Wednesday, June 3, 2009

Critical Turn for US Markets

Today marked a potentially critical turn for US equity markets, from a strict interpretation of a key indicator, that being the new highs - new lows measure.

On Monday and Tuesday, new highs surpassed new lows on the daily tally for the first time in six months. New lows have held the edge every day since September of 2007, save for five or six occasions. On those occasions in which new highs surpassed new lows during this period, once new lows took back the lead, stocks fell for a time until the new lows were 25-100 times the number of new highs, at which point a bottom was reached in the market.

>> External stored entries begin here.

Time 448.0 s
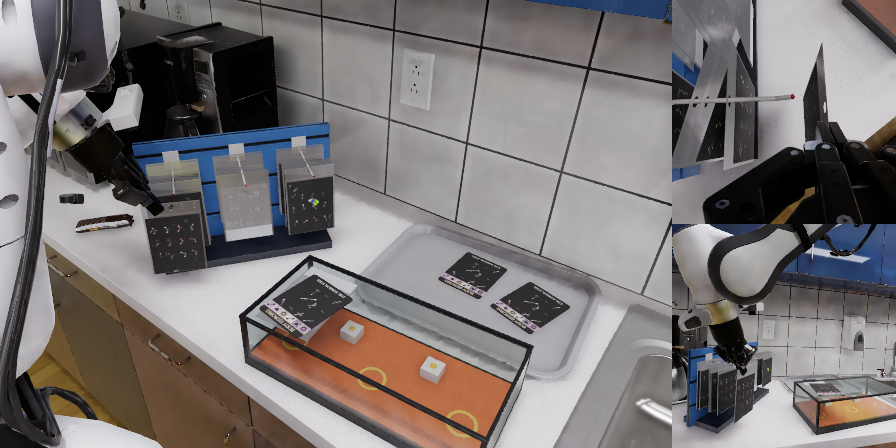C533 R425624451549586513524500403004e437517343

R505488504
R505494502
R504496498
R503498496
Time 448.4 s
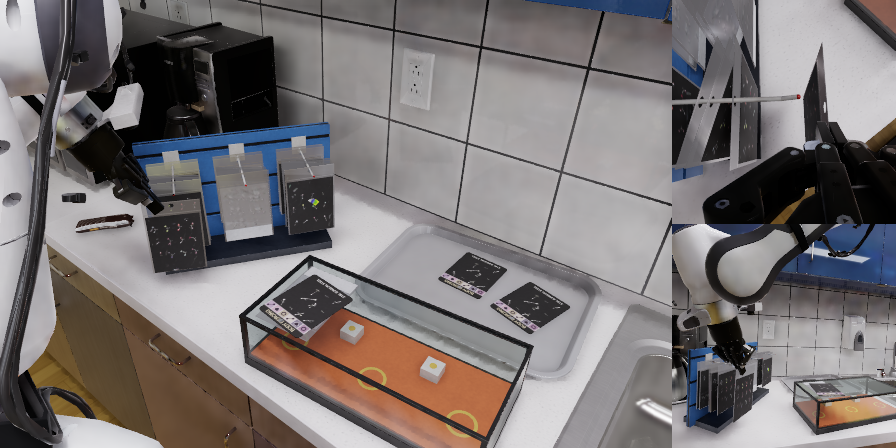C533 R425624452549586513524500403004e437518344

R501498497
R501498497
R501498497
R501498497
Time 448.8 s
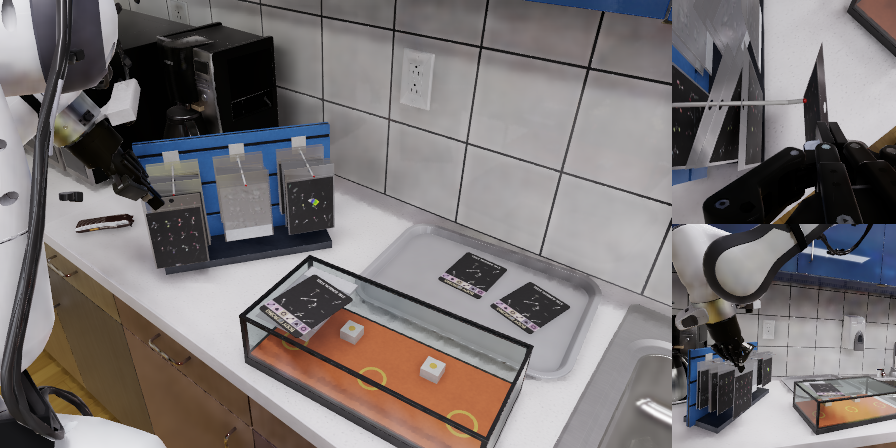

Today, there were 50 new lows to 48 new highs, a technical win for the lows, indicating that a market turn is at hand. This is the strongest selling indicator that has been seen in the past three months. While it's obvious that stocks are severely overbought and have been for weeks, this sole indicator is all that's needed to predict the immediate future for stocks. They are ready to roll over and die. The extend of the carnage cannot be known, but within the next 3-6 trading days, there will be dramatic movement to the downside.

Market action today was somewhat hidden, though the real damage was done on the NYSE Composite, the largest index, and the one least prone to manipulation. While losses on the three majors were limited, the Composite was down 2.41%, nearly twice that of the S&P, three times the decline of the Dow and triple the NASDAQ on a percentage basis.

Dow 8,675.24, -65.63 (0.75%)
NASDAQ 1,825.92, -10.88 (0.59%)
S&P 500 931.76, -12.98 (1.37%)
NYSE Composite 6,033.90, -148.97 (2.41)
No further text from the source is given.